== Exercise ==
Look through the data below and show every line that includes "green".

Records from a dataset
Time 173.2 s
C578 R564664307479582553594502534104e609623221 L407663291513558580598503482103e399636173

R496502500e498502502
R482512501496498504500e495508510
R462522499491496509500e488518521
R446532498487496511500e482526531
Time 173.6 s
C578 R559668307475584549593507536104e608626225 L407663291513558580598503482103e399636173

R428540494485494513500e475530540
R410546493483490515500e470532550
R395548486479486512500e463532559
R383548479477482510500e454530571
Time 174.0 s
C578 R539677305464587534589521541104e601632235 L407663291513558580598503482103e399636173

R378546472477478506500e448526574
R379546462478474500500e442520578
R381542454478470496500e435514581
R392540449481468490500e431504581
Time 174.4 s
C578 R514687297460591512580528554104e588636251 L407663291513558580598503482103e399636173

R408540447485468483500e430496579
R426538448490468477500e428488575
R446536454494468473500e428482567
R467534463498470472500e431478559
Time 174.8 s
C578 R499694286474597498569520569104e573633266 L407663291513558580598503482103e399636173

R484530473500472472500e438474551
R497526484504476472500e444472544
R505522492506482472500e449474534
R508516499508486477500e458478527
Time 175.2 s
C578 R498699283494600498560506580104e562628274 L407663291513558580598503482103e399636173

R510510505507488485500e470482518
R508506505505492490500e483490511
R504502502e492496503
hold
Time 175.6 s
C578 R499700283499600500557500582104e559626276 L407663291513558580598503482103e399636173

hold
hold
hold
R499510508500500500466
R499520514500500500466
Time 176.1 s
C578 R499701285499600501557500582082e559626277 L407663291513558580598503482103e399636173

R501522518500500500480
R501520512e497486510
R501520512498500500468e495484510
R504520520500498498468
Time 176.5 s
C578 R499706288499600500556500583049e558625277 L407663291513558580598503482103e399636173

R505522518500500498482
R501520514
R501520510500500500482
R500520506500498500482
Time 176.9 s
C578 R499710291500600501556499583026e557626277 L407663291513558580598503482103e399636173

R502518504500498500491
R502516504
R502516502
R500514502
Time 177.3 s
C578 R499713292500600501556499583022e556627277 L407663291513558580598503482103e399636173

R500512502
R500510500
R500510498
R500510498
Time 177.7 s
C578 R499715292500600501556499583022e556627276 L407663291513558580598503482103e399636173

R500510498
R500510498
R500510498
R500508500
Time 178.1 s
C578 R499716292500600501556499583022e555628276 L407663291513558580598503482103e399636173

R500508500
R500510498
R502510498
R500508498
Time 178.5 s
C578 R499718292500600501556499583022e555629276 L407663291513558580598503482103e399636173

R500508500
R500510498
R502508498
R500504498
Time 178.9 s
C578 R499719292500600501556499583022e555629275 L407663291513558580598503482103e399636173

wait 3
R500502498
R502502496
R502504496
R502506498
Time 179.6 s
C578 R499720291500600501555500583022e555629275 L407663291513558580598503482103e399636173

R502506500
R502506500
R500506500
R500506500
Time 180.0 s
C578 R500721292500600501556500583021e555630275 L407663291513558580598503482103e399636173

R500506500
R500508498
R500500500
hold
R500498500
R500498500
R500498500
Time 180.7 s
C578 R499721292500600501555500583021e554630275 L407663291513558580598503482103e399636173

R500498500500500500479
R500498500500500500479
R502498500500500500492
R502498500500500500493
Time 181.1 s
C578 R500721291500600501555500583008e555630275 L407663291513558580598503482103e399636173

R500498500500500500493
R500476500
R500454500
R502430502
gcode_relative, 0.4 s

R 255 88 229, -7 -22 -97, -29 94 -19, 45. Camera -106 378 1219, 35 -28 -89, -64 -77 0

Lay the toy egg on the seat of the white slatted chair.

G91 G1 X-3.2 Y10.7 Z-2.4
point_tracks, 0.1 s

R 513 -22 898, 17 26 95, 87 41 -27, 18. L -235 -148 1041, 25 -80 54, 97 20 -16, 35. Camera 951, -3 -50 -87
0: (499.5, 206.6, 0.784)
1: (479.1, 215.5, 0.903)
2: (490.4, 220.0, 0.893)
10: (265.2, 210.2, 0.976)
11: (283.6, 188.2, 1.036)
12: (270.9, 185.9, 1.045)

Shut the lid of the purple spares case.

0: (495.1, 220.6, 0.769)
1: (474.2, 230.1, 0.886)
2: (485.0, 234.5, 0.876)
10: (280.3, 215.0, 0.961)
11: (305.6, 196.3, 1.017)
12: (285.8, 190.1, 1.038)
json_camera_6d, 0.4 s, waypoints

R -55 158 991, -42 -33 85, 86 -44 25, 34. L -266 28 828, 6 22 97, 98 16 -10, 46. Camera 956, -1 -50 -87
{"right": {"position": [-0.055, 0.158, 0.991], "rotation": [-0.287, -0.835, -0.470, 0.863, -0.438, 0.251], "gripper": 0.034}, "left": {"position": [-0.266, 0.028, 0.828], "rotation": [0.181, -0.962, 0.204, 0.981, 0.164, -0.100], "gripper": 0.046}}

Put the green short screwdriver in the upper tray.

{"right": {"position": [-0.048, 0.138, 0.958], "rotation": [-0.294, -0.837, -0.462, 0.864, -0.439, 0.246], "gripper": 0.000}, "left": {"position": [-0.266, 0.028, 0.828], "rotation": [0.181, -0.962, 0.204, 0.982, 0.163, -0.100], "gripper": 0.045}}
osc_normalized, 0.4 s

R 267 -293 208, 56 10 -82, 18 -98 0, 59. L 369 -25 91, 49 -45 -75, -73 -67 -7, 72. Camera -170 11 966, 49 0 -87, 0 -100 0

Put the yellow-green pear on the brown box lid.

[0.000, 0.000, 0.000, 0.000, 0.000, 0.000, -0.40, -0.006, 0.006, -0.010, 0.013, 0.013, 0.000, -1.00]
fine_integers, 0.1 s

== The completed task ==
Put the green short screwdriver in the upper tray.
Put the yellow-green pear on the brown box lid.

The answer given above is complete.